Jason and Leiah had followed the black-shrouded Mercedes up the coast and had been ushered into the home with Caleb and Nikolous. A plump Swedish nurse named Heidi had emerged from the back hall and asked them to wait in the living room for a few minutes while Paul spoke with the boy alone.
That had been over an hour ago.
Nikolous sat cr
oss-legged and silent for thirty minutes before rising and asking the nurse what was happening with Caleb. She’d simply smiled, brought him another soft drink, and told him to show a little patience. Dr. Thompson would spend only as much time alone with the boy as fit his judgment, and he was not a careless man.
Leiah had joined the nurse in her smile and offered to help in any way she could. They disappeared into the kitchen and talked quietly. Fifteen minutes later Leiah had come out and asked Jason if he wanted to wait on the deck with her.

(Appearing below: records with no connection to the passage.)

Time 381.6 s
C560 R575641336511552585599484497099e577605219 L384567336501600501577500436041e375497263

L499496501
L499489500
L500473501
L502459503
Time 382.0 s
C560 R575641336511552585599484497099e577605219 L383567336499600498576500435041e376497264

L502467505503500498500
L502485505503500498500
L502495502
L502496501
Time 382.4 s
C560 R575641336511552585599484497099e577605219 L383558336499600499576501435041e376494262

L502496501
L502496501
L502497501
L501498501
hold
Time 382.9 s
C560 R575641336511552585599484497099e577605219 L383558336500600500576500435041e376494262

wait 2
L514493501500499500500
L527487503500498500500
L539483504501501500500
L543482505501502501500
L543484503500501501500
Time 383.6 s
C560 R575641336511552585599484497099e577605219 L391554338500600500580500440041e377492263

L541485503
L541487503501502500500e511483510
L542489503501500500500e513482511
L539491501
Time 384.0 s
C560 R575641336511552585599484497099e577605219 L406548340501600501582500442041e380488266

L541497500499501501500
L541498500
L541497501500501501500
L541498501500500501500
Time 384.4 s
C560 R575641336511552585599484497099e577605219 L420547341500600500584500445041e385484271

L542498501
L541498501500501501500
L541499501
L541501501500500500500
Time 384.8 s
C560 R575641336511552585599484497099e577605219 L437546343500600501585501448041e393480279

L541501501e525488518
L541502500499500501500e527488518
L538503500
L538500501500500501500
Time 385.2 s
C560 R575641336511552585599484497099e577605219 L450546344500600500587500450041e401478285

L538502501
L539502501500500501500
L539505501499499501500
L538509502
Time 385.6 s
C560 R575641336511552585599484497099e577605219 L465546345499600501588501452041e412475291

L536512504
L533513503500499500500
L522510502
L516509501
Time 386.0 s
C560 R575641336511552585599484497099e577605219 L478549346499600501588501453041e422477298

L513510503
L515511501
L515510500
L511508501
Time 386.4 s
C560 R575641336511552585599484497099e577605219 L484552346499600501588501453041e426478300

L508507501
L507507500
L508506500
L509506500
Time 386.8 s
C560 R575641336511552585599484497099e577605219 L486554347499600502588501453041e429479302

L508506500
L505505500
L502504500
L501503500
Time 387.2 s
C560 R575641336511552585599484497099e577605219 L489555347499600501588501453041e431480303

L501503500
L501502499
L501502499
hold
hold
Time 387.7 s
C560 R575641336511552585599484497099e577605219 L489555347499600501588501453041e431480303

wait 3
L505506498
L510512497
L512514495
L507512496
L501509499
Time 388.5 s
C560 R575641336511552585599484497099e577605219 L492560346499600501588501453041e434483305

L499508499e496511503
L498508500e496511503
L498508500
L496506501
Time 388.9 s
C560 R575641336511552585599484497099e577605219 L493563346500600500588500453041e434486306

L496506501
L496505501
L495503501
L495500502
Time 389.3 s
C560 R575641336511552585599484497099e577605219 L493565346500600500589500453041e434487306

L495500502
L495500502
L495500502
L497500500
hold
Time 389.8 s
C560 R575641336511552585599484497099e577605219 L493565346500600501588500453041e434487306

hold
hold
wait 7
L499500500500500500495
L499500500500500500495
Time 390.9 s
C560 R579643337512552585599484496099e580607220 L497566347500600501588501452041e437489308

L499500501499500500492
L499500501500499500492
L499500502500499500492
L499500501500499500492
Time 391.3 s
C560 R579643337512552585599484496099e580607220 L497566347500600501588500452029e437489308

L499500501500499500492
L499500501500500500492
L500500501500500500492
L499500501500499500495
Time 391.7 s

They sat at a small glass-topped wrought-iron table overlooking the bay. A sea breeze cooled their faces.
“I had no idea our host was such a heavy hitter,” Leiah said. “Do you realize who he is?”
“Only what Nikolous told me. Big man in evangelical circles.”
“If the evangelicals had a pope, it would be Dr. Paul Thompson. His opinion will weigh heavily in the minds of a lot of people.”
The trip had been gnawing at Jason from the beginning, and he decided to speak his mind. “Well, frankly, I don’t see that it’ll make any difference. He could be the Dalai Lama, the pope, Mohammed himself. In my mind he’s tainted by religion, and he’ll see what he wants to see.”
“Have a heart. He’s also dying of leukemia.”
“And that’s why we’re here. Not to hear his wisdom on Caleb.”
She looked out to sea. “Caleb’s tainted by religion as well. You hold that against him?”
“Caleb’s different. For one thing, he’s a child who doesn’t know any better. For another, he’s actually doing something, not just pretending. If his power came from some Hindu god, then we oughta see a few other people accessing that same god and walking around doing these kinds of things. The same goes for every other religion’s gods. Dr. Thompson may be the cat’s meow among his buddies, but he’s only one religious zealot among a thousand, and as far as I’m concerned, they’re all missing the point.”
“And what is the point?”
“The point is he’s complaining of a gut-ache this morning, an ulcer for all we know; the point is Caleb’s life’s in danger. The point is that he’s being ruined by this circus.”